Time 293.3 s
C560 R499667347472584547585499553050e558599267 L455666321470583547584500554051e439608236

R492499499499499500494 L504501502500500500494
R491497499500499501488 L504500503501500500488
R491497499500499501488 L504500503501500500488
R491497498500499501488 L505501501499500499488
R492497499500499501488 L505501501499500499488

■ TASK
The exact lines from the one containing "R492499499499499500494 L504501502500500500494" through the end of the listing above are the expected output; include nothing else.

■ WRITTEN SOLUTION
R492499499499499500494 L504501502500500500494
R491497499500499501488 L504500503501500500488
R491497499500499501488 L504500503501500500488
R491497498500499501488 L505501501499500499488
R492497499500499501488 L505501501499500499488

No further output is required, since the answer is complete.